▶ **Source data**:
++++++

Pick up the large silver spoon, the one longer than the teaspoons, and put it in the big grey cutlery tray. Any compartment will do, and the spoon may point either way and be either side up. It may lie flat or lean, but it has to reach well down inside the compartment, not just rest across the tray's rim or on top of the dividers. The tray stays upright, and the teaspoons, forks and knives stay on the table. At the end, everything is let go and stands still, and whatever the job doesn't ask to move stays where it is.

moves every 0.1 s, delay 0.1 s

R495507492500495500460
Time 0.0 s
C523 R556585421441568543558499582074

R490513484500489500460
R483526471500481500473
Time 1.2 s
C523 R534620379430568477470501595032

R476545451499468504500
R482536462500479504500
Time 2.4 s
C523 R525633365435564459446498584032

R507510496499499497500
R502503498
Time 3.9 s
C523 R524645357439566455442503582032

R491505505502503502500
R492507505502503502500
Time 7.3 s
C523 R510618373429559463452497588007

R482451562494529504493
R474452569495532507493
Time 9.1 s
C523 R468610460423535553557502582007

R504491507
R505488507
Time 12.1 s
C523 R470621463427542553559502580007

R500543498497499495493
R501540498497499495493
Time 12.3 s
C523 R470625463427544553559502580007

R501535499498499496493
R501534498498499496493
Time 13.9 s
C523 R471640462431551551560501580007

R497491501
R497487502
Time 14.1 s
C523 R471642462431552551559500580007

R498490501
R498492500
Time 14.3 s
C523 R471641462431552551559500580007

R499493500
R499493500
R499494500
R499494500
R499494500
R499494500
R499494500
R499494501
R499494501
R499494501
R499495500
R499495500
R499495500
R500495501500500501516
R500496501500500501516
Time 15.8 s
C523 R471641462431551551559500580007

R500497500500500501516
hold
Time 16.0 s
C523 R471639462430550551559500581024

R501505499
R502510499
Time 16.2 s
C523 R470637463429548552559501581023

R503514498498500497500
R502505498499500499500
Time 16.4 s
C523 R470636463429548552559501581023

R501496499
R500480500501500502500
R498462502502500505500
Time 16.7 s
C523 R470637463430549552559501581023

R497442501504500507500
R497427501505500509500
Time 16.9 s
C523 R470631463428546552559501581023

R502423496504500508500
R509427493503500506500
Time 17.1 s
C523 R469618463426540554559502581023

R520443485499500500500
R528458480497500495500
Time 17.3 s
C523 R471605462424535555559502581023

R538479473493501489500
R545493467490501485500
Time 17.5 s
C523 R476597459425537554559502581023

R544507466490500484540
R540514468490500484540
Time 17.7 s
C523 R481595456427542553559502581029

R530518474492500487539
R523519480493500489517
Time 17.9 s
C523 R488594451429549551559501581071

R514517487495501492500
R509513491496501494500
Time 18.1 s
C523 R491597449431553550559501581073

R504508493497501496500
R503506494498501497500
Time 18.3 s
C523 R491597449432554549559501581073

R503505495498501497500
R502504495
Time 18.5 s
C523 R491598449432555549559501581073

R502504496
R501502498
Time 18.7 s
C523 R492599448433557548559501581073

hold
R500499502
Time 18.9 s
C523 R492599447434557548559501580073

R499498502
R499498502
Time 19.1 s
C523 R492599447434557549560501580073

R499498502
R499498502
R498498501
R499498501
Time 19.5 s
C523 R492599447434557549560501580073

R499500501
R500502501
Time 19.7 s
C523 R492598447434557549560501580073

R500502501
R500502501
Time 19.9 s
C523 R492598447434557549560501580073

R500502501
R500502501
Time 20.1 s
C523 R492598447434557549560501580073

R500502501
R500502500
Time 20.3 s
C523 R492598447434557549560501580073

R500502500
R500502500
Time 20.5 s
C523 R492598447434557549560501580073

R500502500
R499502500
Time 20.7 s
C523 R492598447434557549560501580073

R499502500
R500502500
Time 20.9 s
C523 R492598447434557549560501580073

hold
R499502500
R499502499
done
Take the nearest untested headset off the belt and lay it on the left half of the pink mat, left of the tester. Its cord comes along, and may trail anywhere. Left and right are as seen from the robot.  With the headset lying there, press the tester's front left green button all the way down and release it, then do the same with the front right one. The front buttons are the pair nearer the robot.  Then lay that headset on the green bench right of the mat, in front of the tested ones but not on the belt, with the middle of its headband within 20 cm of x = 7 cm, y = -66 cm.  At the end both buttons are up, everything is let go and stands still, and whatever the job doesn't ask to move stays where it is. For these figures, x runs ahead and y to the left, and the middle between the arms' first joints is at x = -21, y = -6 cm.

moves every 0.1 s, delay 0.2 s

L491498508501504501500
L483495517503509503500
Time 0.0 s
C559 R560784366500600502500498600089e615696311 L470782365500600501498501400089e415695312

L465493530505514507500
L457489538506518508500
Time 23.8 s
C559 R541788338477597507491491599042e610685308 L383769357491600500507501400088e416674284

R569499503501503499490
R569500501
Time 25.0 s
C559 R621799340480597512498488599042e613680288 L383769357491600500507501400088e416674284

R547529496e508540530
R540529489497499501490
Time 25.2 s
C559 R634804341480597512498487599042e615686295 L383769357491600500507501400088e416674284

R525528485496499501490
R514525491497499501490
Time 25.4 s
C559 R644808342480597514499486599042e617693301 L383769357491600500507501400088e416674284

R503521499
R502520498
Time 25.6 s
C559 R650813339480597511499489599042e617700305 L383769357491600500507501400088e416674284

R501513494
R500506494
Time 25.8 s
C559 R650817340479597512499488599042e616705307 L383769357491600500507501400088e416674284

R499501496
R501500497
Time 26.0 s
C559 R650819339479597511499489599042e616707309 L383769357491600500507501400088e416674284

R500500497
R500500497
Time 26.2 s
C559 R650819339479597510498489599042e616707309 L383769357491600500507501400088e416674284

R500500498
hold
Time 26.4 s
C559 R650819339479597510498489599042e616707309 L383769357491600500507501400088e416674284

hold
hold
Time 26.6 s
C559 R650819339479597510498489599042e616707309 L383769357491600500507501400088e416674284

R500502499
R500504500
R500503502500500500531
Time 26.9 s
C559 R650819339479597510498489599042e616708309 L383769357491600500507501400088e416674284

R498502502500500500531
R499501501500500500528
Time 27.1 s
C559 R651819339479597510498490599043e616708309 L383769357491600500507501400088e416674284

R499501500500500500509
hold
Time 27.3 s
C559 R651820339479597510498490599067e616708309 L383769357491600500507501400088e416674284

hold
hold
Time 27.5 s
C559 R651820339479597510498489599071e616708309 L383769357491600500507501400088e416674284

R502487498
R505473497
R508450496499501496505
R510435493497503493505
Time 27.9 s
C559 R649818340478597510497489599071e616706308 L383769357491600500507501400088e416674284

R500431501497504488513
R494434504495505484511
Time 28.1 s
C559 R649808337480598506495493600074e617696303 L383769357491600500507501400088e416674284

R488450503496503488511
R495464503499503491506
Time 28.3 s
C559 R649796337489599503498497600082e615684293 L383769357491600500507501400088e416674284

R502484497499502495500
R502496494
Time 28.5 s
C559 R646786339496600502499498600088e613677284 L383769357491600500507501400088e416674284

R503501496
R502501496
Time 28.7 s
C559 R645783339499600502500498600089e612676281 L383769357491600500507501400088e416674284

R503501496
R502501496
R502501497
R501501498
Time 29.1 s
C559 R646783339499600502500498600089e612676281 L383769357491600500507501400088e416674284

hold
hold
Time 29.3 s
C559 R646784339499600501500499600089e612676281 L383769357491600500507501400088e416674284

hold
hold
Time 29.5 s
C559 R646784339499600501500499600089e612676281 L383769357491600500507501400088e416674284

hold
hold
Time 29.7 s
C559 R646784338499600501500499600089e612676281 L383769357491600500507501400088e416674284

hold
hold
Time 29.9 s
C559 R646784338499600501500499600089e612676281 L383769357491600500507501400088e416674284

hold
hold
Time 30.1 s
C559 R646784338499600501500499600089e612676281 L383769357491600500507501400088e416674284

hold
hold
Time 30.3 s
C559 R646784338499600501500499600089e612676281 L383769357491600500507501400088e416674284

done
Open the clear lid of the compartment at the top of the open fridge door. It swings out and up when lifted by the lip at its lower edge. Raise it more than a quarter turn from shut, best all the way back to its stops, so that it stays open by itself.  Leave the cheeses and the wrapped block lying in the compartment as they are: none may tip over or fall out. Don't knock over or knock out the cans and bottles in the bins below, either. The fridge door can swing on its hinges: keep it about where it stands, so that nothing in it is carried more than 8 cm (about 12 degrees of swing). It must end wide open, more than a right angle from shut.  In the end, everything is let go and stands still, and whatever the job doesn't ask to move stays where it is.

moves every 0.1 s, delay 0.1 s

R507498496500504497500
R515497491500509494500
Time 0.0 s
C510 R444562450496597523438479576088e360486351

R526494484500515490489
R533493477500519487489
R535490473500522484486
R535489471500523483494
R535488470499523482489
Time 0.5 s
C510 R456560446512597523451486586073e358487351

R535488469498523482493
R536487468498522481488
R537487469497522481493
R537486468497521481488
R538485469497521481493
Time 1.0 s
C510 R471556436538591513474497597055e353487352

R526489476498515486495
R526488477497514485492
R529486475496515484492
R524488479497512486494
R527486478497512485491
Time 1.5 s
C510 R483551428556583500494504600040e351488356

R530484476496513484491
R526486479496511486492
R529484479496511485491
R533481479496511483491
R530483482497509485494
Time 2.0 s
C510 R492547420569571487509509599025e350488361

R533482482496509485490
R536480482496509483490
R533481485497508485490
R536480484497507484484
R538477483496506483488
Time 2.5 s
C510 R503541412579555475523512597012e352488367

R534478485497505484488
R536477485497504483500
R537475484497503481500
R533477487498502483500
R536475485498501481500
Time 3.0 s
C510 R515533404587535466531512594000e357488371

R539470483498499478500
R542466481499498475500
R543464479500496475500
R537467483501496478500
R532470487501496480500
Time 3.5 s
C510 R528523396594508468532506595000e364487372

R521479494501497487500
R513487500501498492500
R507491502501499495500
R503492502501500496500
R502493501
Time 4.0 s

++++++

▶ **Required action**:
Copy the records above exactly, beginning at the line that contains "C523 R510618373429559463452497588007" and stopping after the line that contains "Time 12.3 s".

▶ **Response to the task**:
C523 R510618373429559463452497588007

R482451562494529504493
R474452569495532507493
Time 9.1 s
C523 R468610460423535553557502582007

R504491507
R505488507
Time 12.1 s
C523 R470621463427542553559502580007

R500543498497499495493
R501540498497499495493
Time 12.3 s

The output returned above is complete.